- Official 1968 portrait

Member of the Canadian Parliament for Glengarry—Prescott
- In office 1962–1972
- Preceded by: Osie Villeneuve
- Succeeded by: Denis Éthier

Personal details
- Born: June 27, 1915 Sainte-Justine-de-Newton, Quebec
- Died: July 19, 1976 (aged 61)
- Party: Liberal
- Spouse: Marcelle Touchette
- Relations: Denis Éthier, brother

= Viateur Éthier =

Canadian politician

Viateur Éthier (June 27, 1915 - July 19, 1976) was a businessman and political figure in Ontario, Canada. He represented Glengarry—Prescott in the House of Commons of Canada as a Liberal member from 1962 to 1972. He was born in Sainte-Justine-de-Newton, Quebec, in 1915, the son of Albert Éthier, and studied there and at Dalkeith, Ontario. He married Marcelle Touchette in 1948. Éthier owned a bakery in Dalkeith.
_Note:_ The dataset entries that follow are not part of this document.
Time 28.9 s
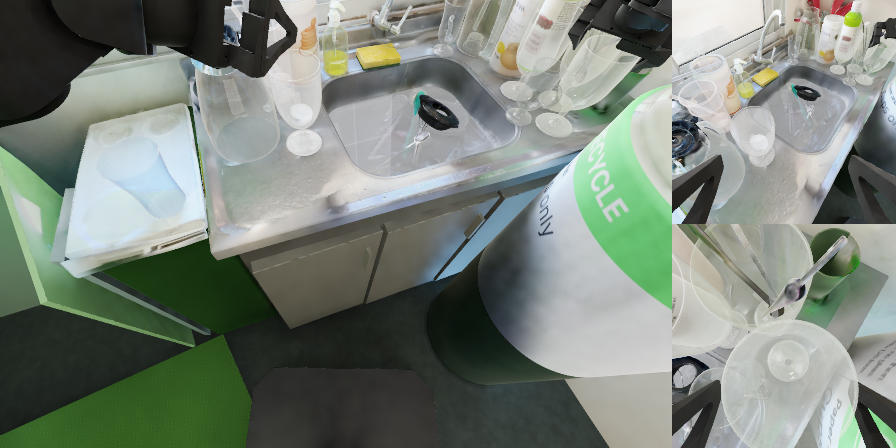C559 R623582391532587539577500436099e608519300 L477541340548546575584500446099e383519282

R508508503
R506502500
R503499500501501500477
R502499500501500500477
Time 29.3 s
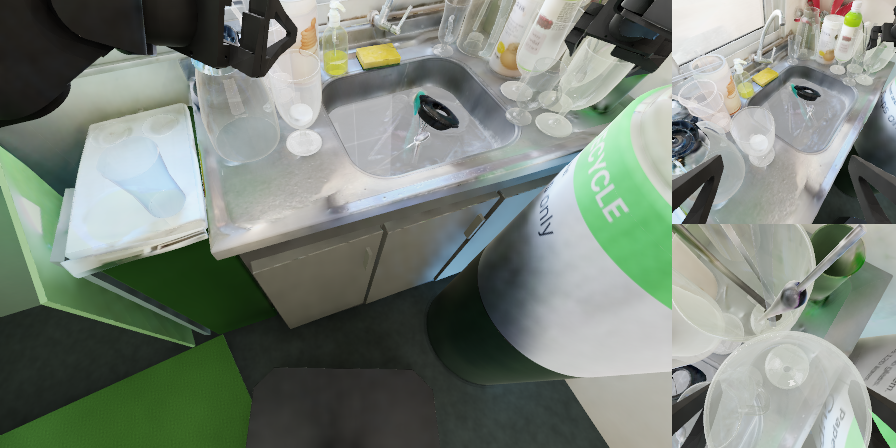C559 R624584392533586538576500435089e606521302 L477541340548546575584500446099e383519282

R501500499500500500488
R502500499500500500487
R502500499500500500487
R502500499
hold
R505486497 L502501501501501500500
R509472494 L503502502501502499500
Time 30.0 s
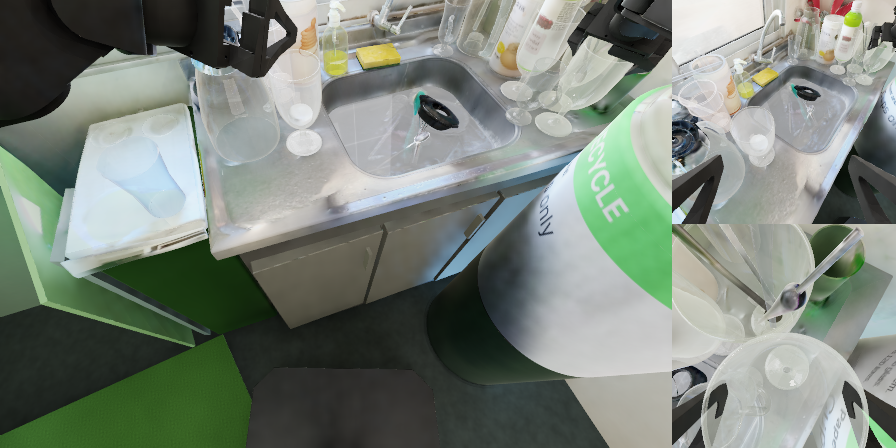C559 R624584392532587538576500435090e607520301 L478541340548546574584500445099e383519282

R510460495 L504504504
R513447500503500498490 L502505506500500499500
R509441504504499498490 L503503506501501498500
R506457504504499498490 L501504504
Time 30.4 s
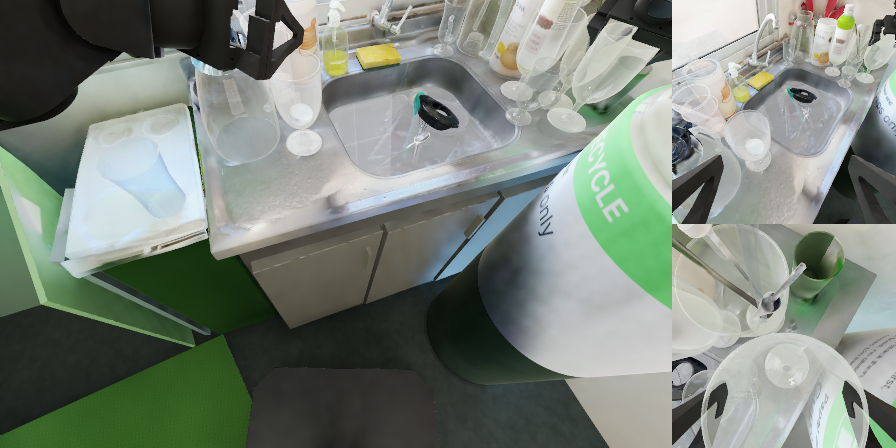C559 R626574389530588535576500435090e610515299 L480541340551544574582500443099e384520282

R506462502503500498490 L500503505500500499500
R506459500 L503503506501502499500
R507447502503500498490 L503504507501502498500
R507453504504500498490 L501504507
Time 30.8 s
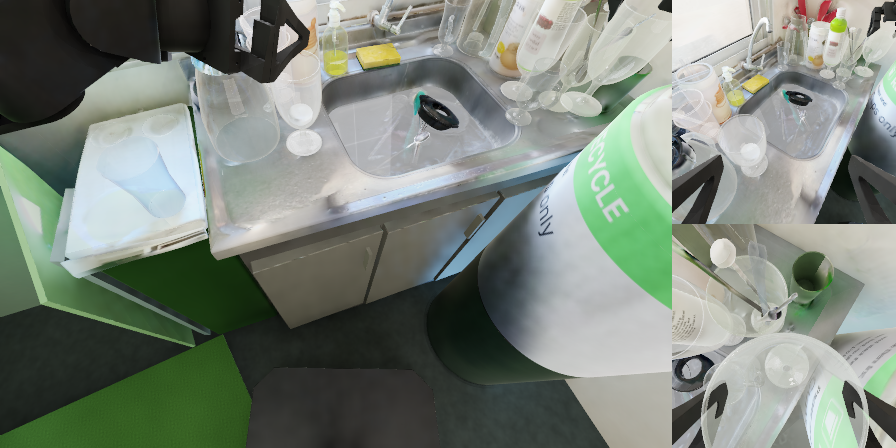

Éthier retired from politics in 1972. His brother Denis was elected to the House of Commons for the same seat in 1972 and represented the riding until 1984.

==Altercation with a CBC cameraman==
On July 9, 1969, Éthier hit a CBC cameraman in the jaw, after he had questioned the bilingual nature of Canada. As Éthier was leaving the House of Commons, he asked a question in French to cameraman Jim Primerous. Primerous responded that he didn't speak French. Éthier was annoyed by this response, and proceeded to lecture the cameraman about the importance of being bilingual when working for a crown corporation. At this, Primerous replied "but is it a bilingual country?" Éthier thought this response was insolent, especially two days after the adoption of the Official Languages Act, and he was not able to hold back his fist.